SCREENSHOT: OPENAI PLAYGROUND

My experience with OpenAI Playground was certainly not unique, and maybe even passé. The Internet is replete with stories of such strange encounters, where AI bots get factual details or even their own identities wrong. And yet they convey untruths with such gusto.

This phenomenon is known as an “AI hallucination”, and arises from the very nature of generative AI, says Leslie Teo, senior director for AI products at AI Singapore, who has been studying LLMs closely.

As Teo explains to me over a call, an LLM is simply trying to predict the right combination of words to answer your questions, based on the data it has been trained on.

“It’s trying to make a statistical guess on what is the most likely sentence that will answer whatever you prompted it with. It’s generating this on the fly; it’s not a search engine… And it’s not checking this against any facts. It’s been trained to sound like a human but it’s not been trained to be truthful,” he says.

My story of the “John” hallucination draws laughter from Teo, who notes: “What probably happened was that the first time you asked it, its context was ‘pretend to be a human’ and ‘I take this persona’. Once that context is set, it starts to interact with you that way, and it gets very convincing.”

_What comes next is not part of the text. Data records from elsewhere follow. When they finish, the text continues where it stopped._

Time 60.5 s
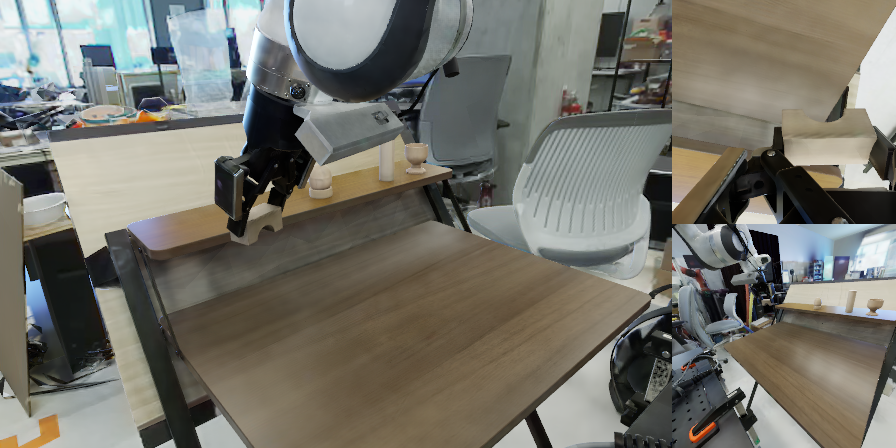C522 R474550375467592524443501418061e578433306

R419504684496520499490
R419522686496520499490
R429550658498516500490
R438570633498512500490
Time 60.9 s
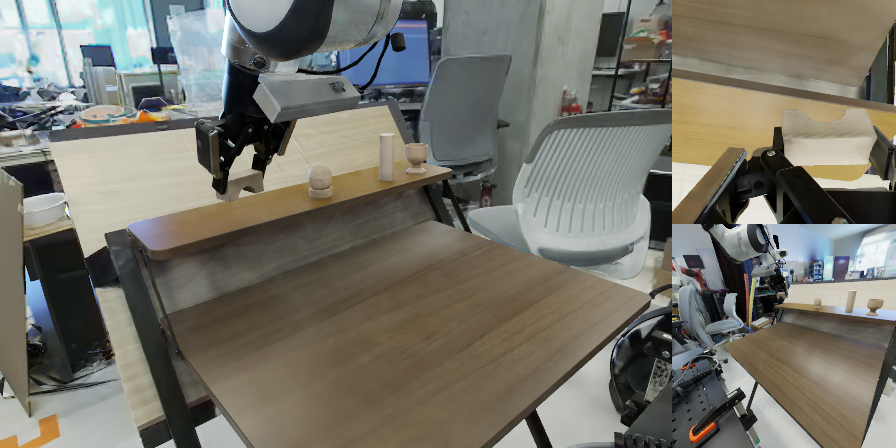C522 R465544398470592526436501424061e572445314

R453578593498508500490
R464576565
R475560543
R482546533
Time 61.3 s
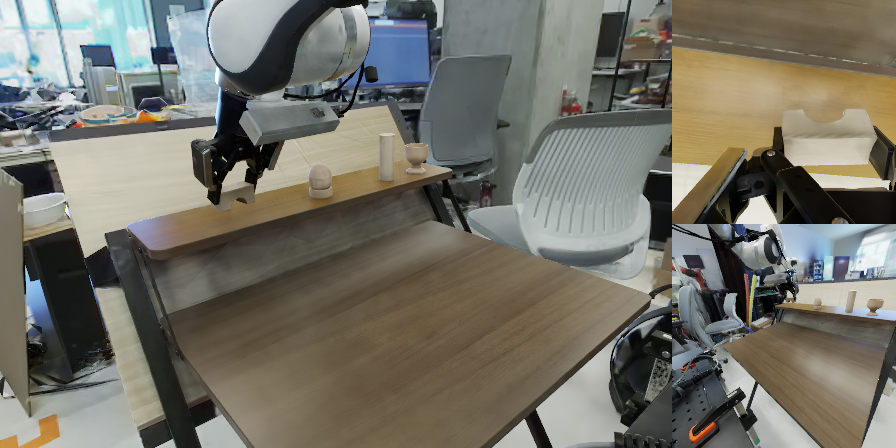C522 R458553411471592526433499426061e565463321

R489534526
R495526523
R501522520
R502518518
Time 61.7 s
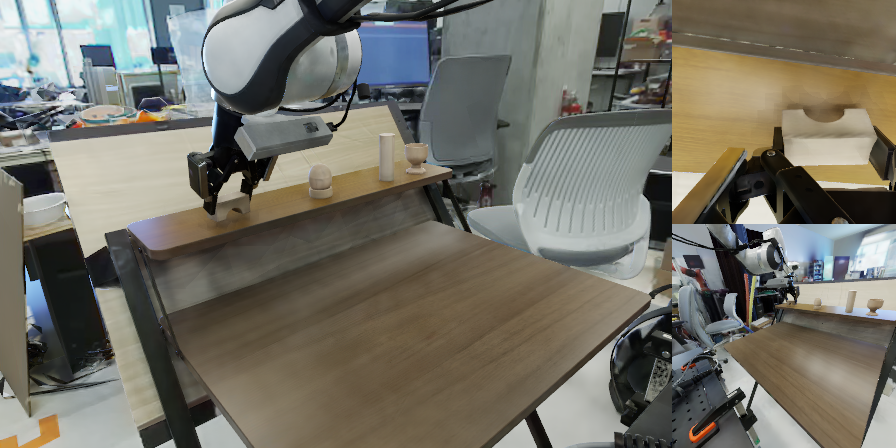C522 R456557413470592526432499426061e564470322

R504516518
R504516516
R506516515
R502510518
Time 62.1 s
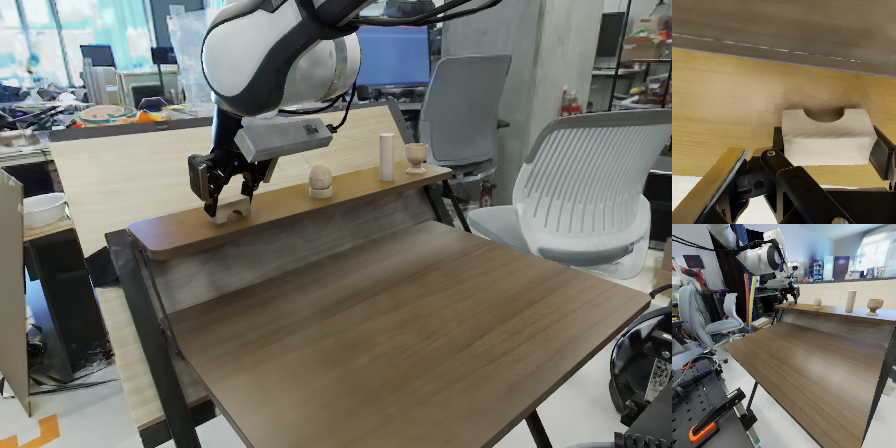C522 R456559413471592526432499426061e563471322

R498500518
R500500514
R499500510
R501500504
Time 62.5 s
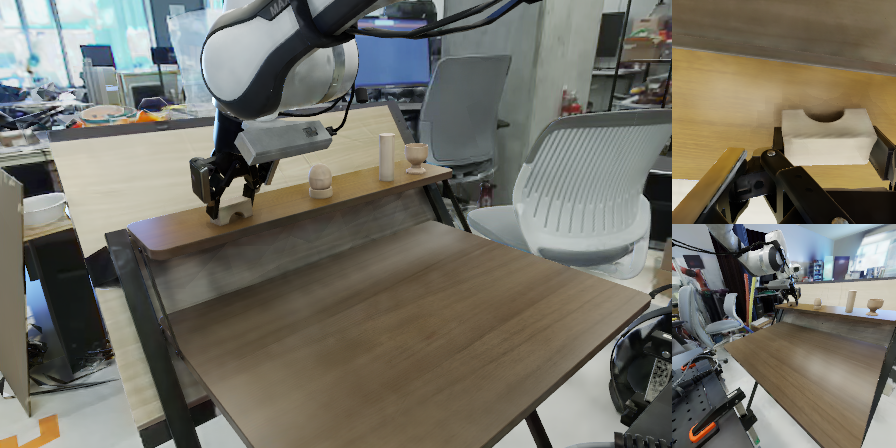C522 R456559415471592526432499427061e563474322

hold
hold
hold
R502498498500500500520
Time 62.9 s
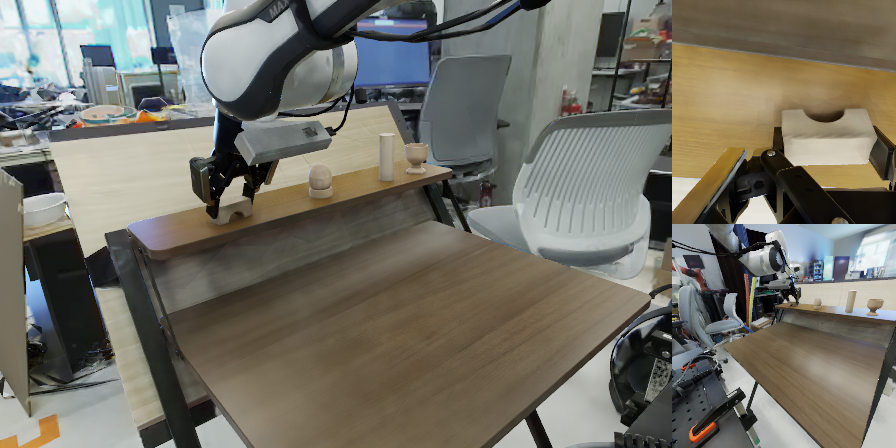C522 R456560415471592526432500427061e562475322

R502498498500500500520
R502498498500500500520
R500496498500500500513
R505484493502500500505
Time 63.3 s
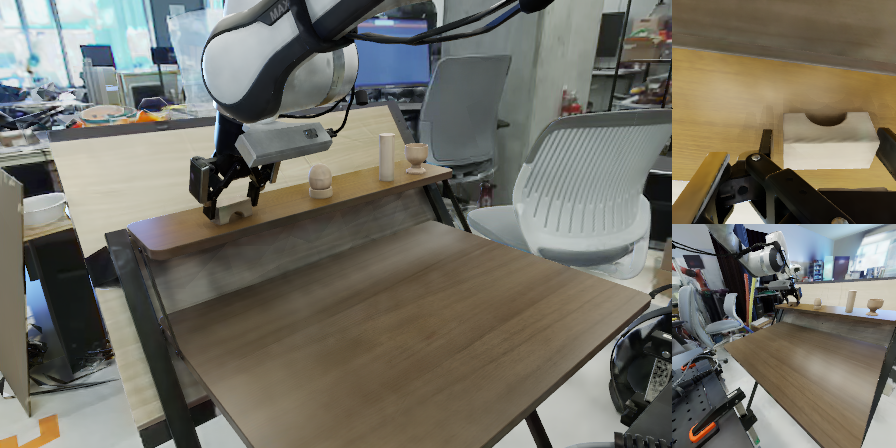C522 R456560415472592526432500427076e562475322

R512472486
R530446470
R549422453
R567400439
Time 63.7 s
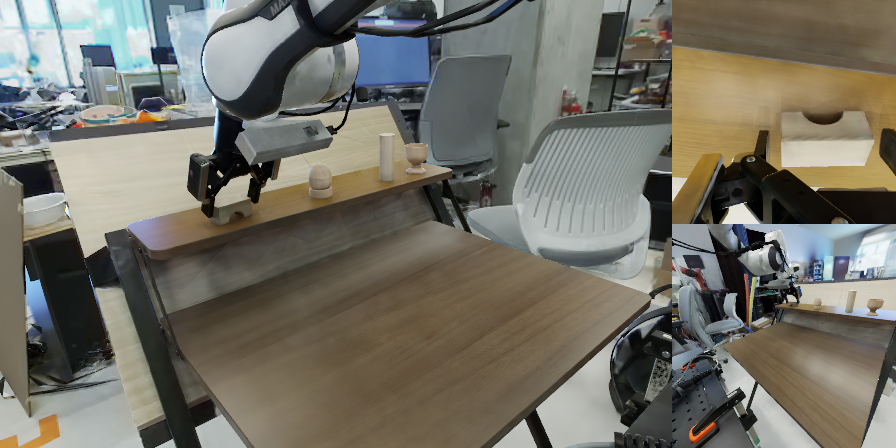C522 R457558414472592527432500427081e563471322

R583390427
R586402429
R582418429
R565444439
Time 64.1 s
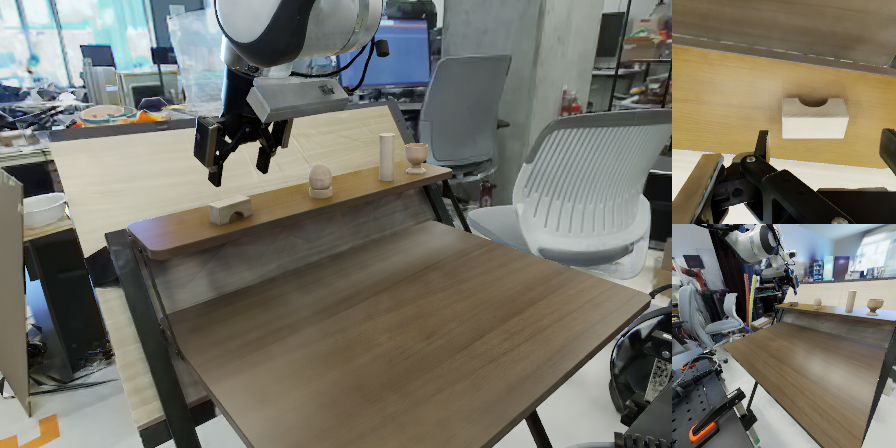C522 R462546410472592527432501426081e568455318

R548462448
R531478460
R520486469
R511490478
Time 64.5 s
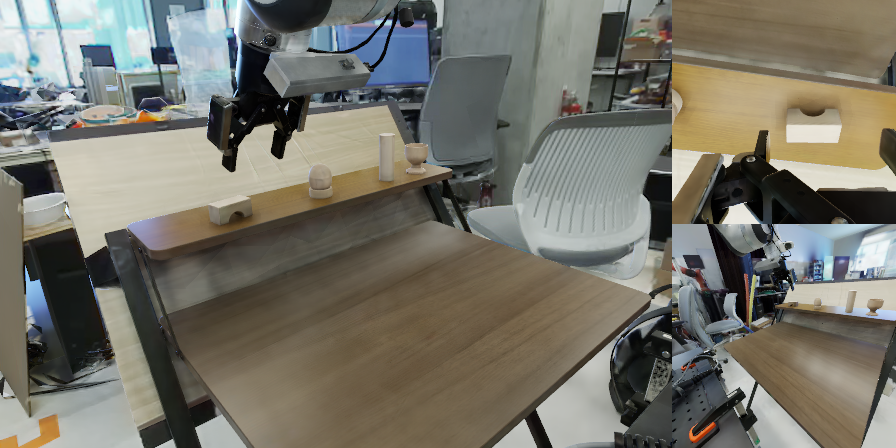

As Teo emphasises, it’s important for us to stay grounded on what generative AI can and can’t do. “It’s quite magical, but always remember that it’s a statistical model trying to guess the context.”

He quips: “We think ChatGPT is the same as Google search. What we have to realise is that ChatGPT is closer to you asking a question on a WhatsApp group with all your friends, and they give their opinions. And you actually don’t know who’s right.”

Who wants to be an AI whisperer?

AI hallucinations may be amusing, but pose a real threat to the growth of generative AI. If we can’t trust the answers a chatbot is throwing up, that limits its real-life applications, especially in sensitive sectors such as healthcare and finance.

So how do we get AI to behave in the ways we intend?

You may have read about companies hiring “prompt engineers” – also dubbed “AI whisperers” – for six-figure salaries to solve this problem. These specialists focus on refining LLM responses through prompts in English or other natural human languages.

However, prompt engineers aren’t the only AI whisperers that companies are looking for. There is a growing field of ‘LLMOps’, which focuses on managing the entire lifecycle of LLMs, says Nick Eayrs, of data and AI firm Databricks.

“We have seen an increase in demand for prompt engineering roles but beyond these, there is also an increase in demand for other equally important roles such as natural language processing and LLM engineers, data scientists (and) machine learning engineers,” he says.

The other big piece of the puzzle lies in ensuring that the AI tool is trained on good data so that it can generate good answers. Otherwise it’s “rubbish in, rubbish out”, says Eayrs, who is Databricks’ vice-president for field engineering in Asia-Pacific and Japan.

“Risks such as inaccuracy, imprecision, privacy problems, defamation and bias can be exacerbated with LLMs given the vast knowledge databases developed by consuming the majority of information accessible on the Internet,” he adds.

Clearly, companies developing generative AI tools have many questions to answer. What data are they training their AI on and how do they ensure its quality? And will their armies of AI whisperers succeed in mitigating hallucinations?

Until these questions are answered, take everything an AI chatbot says with a pinch of salt – like when they agree to show up at Toast Box.

When something is “off tangent”, it suggests deviating or veering away from the expected subject, says ChatGPT. Indeed, every month, this column will go off tangent from the news and look into more curiosities in various fields, from finance and economics to science and psychology, or even beyond.